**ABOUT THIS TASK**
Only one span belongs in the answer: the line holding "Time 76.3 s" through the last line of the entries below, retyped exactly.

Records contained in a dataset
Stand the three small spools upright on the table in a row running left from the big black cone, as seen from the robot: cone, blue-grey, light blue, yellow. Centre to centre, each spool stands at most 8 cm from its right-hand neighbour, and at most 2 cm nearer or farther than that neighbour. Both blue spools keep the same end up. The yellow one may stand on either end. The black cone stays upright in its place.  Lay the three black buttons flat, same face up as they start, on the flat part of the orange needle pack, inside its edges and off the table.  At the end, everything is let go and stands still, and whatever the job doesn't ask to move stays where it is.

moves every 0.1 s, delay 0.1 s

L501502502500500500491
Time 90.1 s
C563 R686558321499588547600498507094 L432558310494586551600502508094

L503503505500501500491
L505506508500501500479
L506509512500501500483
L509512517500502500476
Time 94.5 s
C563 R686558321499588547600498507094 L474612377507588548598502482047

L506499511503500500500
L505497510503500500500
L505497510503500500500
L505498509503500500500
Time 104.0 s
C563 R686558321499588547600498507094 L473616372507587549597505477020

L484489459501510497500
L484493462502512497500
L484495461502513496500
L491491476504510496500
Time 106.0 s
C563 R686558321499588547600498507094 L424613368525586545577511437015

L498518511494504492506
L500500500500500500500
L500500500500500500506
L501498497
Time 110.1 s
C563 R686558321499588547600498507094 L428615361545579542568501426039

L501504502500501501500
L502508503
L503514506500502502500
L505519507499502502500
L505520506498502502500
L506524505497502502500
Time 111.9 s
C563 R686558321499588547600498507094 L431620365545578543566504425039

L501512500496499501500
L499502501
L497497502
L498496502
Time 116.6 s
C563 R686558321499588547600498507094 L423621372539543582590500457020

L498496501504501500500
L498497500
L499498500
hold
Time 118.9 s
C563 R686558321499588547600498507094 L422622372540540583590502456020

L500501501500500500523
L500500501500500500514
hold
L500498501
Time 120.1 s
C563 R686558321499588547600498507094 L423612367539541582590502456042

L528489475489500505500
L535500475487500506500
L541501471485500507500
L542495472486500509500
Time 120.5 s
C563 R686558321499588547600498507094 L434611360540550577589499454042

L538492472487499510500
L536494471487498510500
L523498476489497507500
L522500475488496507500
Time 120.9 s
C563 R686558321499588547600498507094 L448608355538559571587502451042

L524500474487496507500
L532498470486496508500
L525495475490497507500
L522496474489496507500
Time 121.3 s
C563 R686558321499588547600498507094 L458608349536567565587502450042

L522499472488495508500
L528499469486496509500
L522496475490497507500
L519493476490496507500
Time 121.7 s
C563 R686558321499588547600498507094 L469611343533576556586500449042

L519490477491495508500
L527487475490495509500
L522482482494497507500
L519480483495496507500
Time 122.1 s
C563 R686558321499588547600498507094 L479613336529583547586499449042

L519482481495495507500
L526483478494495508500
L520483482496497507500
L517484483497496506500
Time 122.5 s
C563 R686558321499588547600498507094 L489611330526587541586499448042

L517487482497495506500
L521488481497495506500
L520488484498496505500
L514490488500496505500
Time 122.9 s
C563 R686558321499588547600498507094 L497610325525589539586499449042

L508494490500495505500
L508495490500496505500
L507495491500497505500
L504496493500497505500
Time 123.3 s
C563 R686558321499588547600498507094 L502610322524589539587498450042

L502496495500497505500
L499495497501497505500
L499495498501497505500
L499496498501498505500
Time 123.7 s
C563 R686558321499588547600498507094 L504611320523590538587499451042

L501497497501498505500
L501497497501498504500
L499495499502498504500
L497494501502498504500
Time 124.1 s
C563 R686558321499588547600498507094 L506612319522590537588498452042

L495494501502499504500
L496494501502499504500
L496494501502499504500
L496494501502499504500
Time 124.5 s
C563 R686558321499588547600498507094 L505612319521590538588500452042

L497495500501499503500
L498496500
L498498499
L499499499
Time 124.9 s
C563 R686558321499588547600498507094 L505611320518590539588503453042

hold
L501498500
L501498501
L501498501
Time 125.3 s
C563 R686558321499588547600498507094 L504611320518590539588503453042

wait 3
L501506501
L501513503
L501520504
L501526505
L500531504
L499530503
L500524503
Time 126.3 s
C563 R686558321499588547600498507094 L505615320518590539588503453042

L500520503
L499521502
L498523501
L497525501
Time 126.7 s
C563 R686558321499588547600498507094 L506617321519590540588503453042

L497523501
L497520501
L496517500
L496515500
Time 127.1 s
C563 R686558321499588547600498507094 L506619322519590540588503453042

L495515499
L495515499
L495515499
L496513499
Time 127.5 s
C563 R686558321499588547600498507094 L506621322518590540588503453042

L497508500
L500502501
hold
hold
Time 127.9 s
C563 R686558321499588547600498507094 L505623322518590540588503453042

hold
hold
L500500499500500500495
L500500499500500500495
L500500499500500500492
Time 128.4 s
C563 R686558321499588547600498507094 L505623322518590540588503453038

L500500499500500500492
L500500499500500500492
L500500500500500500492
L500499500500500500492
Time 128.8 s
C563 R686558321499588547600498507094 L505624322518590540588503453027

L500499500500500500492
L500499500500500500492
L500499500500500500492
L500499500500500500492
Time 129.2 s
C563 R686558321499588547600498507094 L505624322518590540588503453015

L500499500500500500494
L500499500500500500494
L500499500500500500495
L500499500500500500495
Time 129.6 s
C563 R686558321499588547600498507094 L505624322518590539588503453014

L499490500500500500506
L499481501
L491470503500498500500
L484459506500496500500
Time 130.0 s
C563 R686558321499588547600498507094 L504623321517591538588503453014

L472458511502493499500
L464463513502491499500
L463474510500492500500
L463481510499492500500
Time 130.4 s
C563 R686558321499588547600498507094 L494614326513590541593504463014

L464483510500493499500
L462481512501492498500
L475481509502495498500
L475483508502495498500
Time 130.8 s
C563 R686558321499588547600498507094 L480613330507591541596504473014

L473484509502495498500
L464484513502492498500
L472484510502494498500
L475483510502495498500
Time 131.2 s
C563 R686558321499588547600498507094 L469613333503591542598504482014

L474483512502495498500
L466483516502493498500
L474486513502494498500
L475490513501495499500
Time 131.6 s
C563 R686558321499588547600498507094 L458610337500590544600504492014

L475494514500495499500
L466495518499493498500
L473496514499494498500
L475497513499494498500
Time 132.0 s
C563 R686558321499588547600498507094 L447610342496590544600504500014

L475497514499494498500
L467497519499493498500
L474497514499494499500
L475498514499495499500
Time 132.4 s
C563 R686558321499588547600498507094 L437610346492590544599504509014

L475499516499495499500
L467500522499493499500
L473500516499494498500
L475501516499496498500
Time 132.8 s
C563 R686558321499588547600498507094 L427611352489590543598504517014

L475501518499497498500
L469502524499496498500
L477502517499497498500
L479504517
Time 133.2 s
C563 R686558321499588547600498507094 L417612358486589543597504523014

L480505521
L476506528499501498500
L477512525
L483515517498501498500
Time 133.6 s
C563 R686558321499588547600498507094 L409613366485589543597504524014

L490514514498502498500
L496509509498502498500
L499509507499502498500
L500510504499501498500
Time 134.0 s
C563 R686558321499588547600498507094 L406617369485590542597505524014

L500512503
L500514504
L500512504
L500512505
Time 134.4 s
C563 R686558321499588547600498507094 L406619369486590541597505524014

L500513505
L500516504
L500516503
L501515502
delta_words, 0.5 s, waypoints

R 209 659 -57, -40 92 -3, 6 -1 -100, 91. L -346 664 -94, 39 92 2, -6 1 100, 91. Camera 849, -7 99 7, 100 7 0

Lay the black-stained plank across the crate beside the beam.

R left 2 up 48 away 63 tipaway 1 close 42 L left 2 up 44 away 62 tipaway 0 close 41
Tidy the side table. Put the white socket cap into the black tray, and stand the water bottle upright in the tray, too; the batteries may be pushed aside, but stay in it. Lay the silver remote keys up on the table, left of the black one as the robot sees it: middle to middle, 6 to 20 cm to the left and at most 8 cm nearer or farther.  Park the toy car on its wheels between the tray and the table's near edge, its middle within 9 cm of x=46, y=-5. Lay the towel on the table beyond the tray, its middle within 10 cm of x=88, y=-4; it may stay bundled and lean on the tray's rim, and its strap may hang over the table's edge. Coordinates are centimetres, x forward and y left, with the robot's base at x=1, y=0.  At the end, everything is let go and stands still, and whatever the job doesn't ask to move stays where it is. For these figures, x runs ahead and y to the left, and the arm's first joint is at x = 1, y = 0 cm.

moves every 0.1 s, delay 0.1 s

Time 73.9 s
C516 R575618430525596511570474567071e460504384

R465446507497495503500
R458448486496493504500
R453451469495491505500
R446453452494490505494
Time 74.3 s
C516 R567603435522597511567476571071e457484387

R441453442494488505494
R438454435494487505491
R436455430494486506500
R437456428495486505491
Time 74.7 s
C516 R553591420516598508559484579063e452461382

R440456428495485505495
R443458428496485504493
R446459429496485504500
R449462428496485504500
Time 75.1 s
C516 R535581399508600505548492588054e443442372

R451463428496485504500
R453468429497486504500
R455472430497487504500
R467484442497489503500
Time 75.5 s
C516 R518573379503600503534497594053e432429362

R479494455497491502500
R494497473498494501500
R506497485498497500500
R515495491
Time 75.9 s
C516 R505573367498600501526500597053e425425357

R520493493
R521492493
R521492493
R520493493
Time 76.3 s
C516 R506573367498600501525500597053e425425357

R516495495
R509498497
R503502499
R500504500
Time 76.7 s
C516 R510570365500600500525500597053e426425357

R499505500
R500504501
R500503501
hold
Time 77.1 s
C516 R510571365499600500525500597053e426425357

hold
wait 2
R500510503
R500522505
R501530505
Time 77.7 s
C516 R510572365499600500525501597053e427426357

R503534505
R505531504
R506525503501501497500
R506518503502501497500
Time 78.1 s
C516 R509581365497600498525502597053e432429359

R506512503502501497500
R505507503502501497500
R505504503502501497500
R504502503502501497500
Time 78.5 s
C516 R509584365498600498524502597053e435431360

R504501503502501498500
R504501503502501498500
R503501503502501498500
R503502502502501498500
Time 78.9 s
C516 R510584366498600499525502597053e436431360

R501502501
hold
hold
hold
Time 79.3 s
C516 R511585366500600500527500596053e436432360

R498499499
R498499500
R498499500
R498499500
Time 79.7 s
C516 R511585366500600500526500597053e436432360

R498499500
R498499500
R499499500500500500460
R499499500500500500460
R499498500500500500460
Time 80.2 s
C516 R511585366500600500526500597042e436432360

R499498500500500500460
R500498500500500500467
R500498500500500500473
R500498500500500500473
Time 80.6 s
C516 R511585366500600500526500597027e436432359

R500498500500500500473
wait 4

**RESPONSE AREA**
Time 76.3 s
C516 R506573367498600501525500597053e425425357

R516495495
R509498497
R503502499
R500504500
Time 76.7 s
C516 R510570365500600500525500597053e426425357

R499505500
R500504501
R500503501
hold
Time 77.1 s
C516 R510571365499600500525500597053e426425357

hold
wait 2
R500510503
R500522505
R501530505
Time 77.7 s
C516 R510572365499600500525501597053e427426357

R503534505
R505531504
R506525503501501497500
R506518503502501497500
Time 78.1 s
C516 R509581365497600498525502597053e432429359

R506512503502501497500
R505507503502501497500
R505504503502501497500
R504502503502501497500
Time 78.5 s
C516 R509584365498600498524502597053e435431360

R504501503502501498500
R504501503502501498500
R503501503502501498500
R503502502502501498500
Time 78.9 s
C516 R510584366498600499525502597053e436431360

R501502501
hold
hold
hold
Time 79.3 s
C516 R511585366500600500527500596053e436432360

R498499499
R498499500
R498499500
R498499500
Time 79.7 s
C516 R511585366500600500526500597053e436432360

R498499500
R498499500
R499499500500500500460
R499499500500500500460
R499498500500500500460
Time 80.2 s
C516 R511585366500600500526500597042e436432360

R499498500500500500460
R500498500500500500467
R500498500500500500473
R500498500500500500473
Time 80.6 s
C516 R511585366500600500526500597027e436432359

R500498500500500500473
wait 4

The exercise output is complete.